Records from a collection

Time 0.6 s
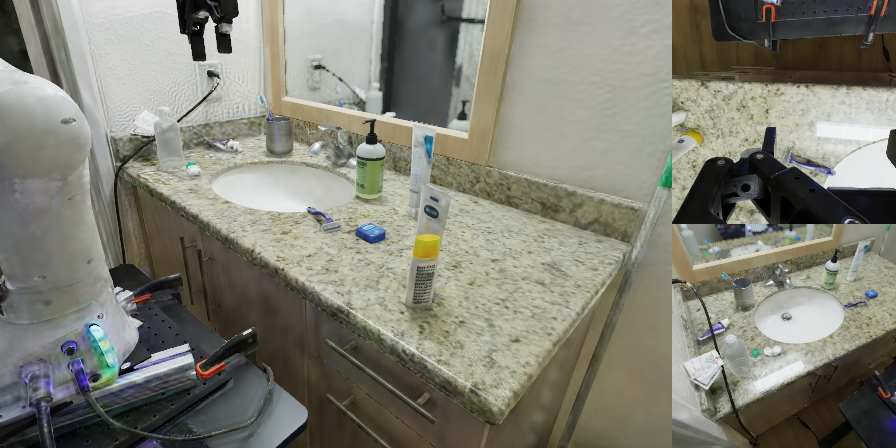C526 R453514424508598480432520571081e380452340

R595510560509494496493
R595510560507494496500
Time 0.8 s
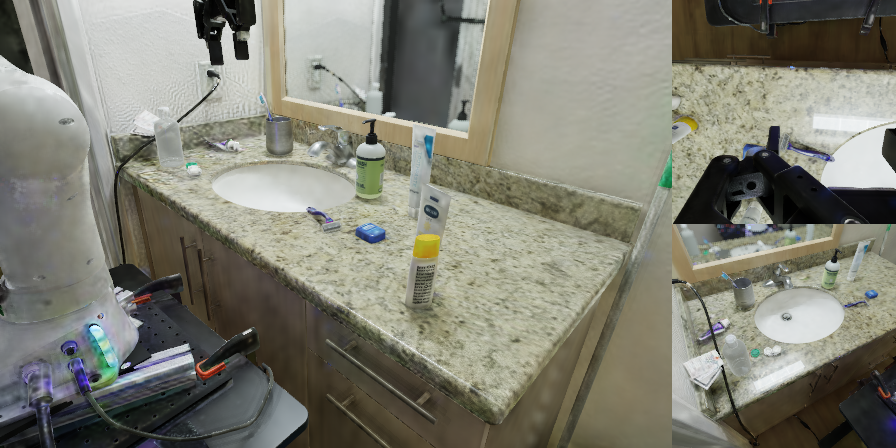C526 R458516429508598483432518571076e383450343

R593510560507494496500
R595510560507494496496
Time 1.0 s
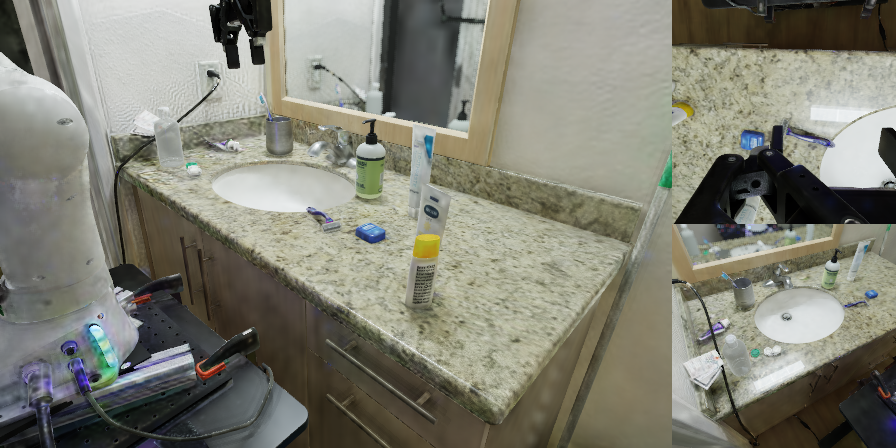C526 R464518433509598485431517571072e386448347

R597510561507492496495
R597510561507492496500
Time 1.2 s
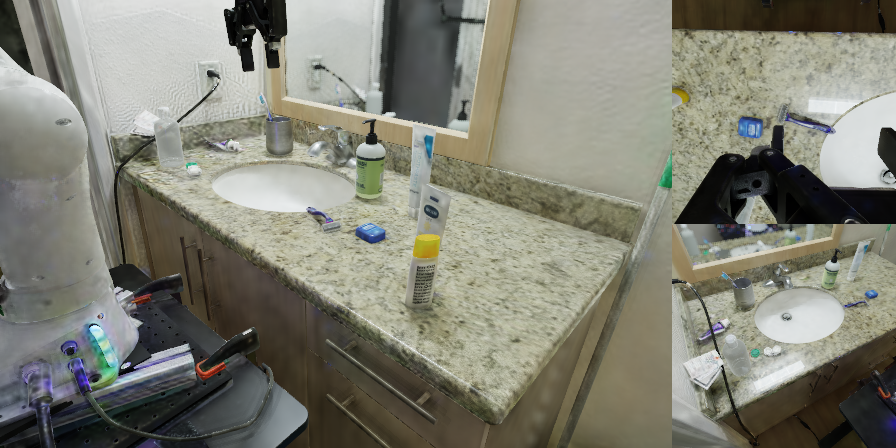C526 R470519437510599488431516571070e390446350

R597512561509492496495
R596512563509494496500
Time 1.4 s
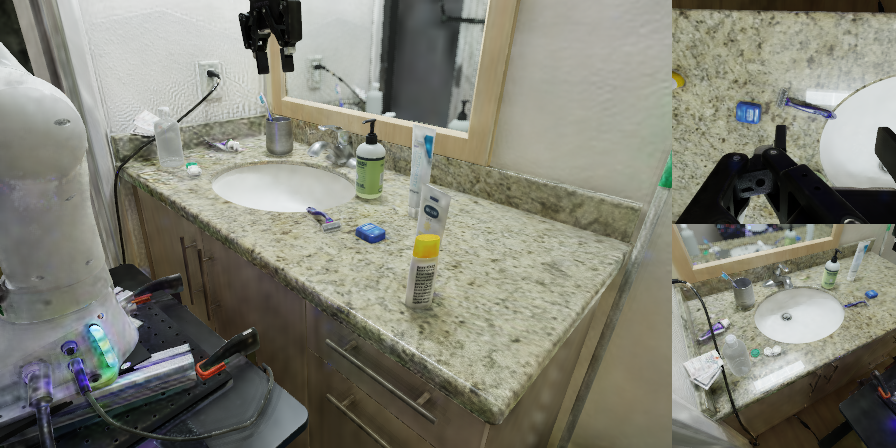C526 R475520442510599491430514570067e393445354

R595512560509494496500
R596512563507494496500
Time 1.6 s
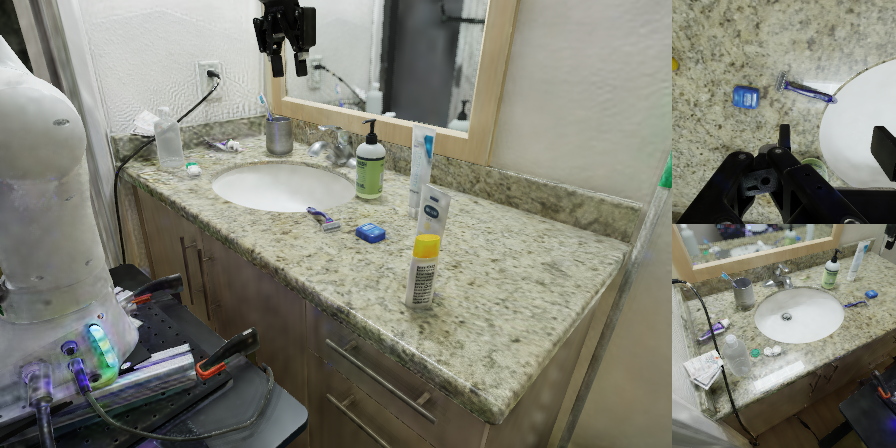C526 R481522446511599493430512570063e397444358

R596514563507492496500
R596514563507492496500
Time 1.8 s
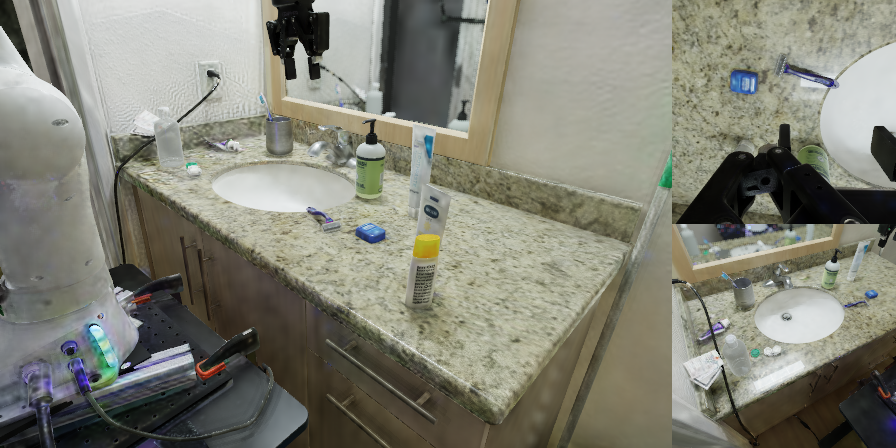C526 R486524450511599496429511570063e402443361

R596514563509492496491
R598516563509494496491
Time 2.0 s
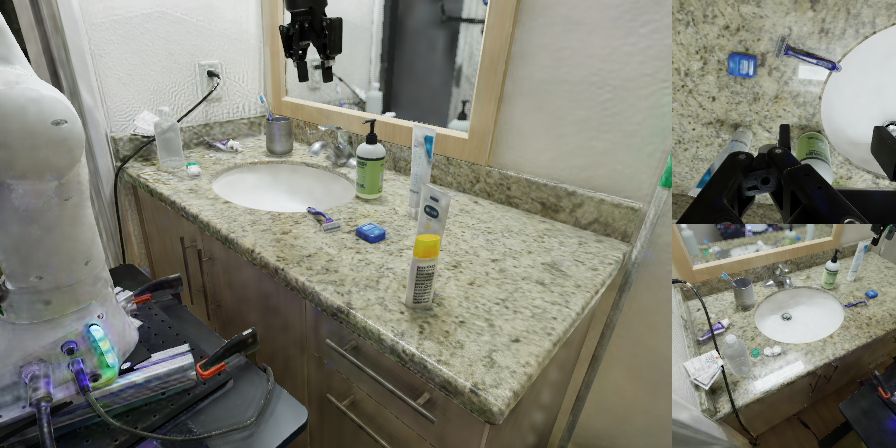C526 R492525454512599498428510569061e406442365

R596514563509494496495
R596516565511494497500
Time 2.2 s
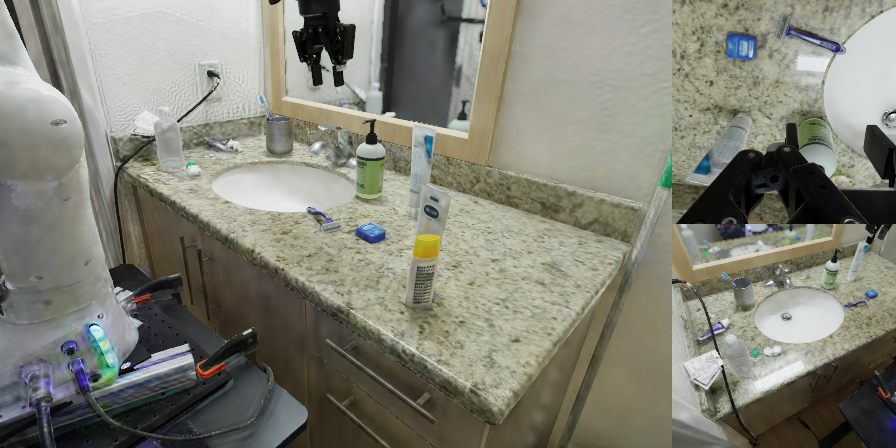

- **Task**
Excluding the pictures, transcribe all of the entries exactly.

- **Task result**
Time 0.6 s
C526 R453514424508598480432520571081e380452340

R595510560509494496493
R595510560507494496500
Time 0.8 s
C526 R458516429508598483432518571076e383450343

R593510560507494496500
R595510560507494496496
Time 1.0 s
C526 R464518433509598485431517571072e386448347

R597510561507492496495
R597510561507492496500
Time 1.2 s
C526 R470519437510599488431516571070e390446350

R597512561509492496495
R596512563509494496500
Time 1.4 s
C526 R475520442510599491430514570067e393445354

R595512560509494496500
R596512563507494496500
Time 1.6 s
C526 R481522446511599493430512570063e397444358

R596514563507492496500
R596514563507492496500
Time 1.8 s
C526 R486524450511599496429511570063e402443361

R596514563509492496491
R598516563509494496491
Time 2.0 s
C526 R492525454512599498428510569061e406442365

R596514563509494496495
R596516565511494497500
Time 2.2 s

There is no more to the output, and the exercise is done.